Daily Archives: November 23, 2025

The East Anglians

Like the majority of English people, the East Anglians are chiefly descended from the Angles, who once lived on the Angeln Peninsula in the present northern tip of Germany, just below the south-eastern corner of Denmark. They began settling here with some of their neighbours, Saxons, Frisians and others, already at the end of the third century. Some intermarried locally, but in the fourth, fifth and sixth centuries their wider families joined them. By about 600 the Angles dominated the whole region and indeed the whole country, giving their name to England, for they were the majority of the new settlers. Thus, they gave their name to this part of Eastern England, which bulges out into the North Sea, once called the German Ocean. This is in fact more a relatively shallow lake than a sea, with a clockwise current that separates Eastern England from the coast of the Netherlands and Belgium, some 200 miles away.

The River Waveney divides the East Anglian folk into two regions, north and south, which became Norfolk and Suffolk, although these used to extend into the eastern half of what came to be called Cambridgeshire, beyond which lived the Angles of Mercia, now the East and West Midlands (1). In the early sixth century the East Angles formed their own Kingdom of East Anglia. In the ninth century they were joined by numbers of Danish invaders, especially on the coasts and along the rivers. Living in this relatively isolated region and facing an often hostile Continent, over time East Anglians came to display suspicion, aloofness, independence and individuality and were reputed as modest, hard-working, brave, reliable and frugal in their attitudes. Living near the sea, like that famous East Anglian, Lord Nelson, they also displayed a spirit of adventure, inquisitiveness, love of freedom and fair dealing.

Despots have learned about this East Anglian love of freedom to their sorrow. Such despots include the first Norman invader in St Audrey’s Ely, where he was resisted by Hereward. Then new resistance appeared on St Edmund’s Day in 1214 at Bury St Edmunds, which became not only ‘the shrine of the king’, but also ‘the cradle of the law’. For St Edmund, King and Martyr (+ 869), is our East Anglian champion. Then there came the examples of independence given in Norfolk by Geoffrey Lister and Robert Kett in their rebellion against injustice of the fourteenth century, those who rose up against tyranny under the early Cromwell (before he became a tyrant), and later against the European tyrants Napoleon and Hitler. All the foreign tyrants, and to this day, have always been confused by the old East Anglian subtlety of feigned simplicity and apparent ignorance, and the reluctance to show what is in fact deeply-felt emotion.

This feigned ignorance. ‘playing dumb’, is only a sign of our modesty. East Anglians have never liked know-it-all boastfulness, American-style flamboyance and alien pomposity. We prefer the culture of our own modest simplicity, which is so disrespected by some.
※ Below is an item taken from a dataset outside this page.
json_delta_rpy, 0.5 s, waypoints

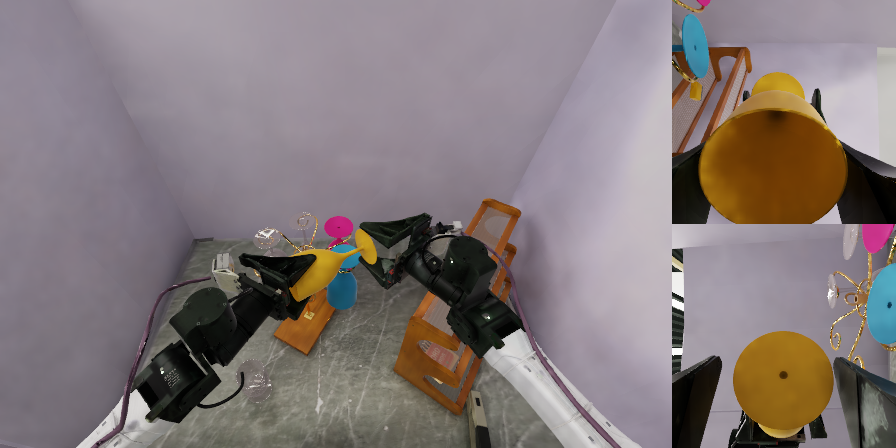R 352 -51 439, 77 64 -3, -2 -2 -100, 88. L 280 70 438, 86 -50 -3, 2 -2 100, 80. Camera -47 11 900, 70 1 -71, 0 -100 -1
Partly for this reason, East Anglia is the home of English Painting, with its soft, homelike scenes and our native, pastel-shaded woods and fields. This School was led by such as the famed Gainsborough, Constable, Crome, Cotman, three generations of the Norwich School, and in the last century the great Sir Alfred Munnings. All were inspired by the broad skies, cloudscapes, seascapes and landscapes of the East Anglian scene. East Anglia is our home and in our international age of constant change and instability, all the more an anchor to which we hold. Let London and other big cities go their way. We are here, we are staying here and we are defending here.

Note 1:

With the River Waveney flowing through its middle, the North Sea to the north and the east, the East Anglian border with Essex to the south formed by the River Stour, and to the west by the Rivers Ouse and Cam, East Anglia was distinct from the rest of the country, almost an island. Beyond the Ouse and the Cam, as far as a line descending from Newark, stretches the East Midlands, thereafter it is the West Midlands as far as the Welsh border. Traditionally, East Anglians drank ale, in the East Midlands beer, and in the West Midlands they drank cider.

To the north of East Anglia, in what is now called Lincolnshire and in Northumbria, lived more Angles. Like the Jutes in Kent, southern Hampshire and on the Isle of Wight, the Saxons lived in the south of England, in Essex (East Saxons), Middlesex (Middle Saxons), Sussex (South Saxons) and Wessex (West Saxons). There are no North Saxons, only Anglians, so numerous that they gave their name to the whole country. The term ‘Anglo-Saxon’, is historical nonsense. Indeed, today it is used to mean ‘Anglo-American’, or rather ‘Modern Norman’.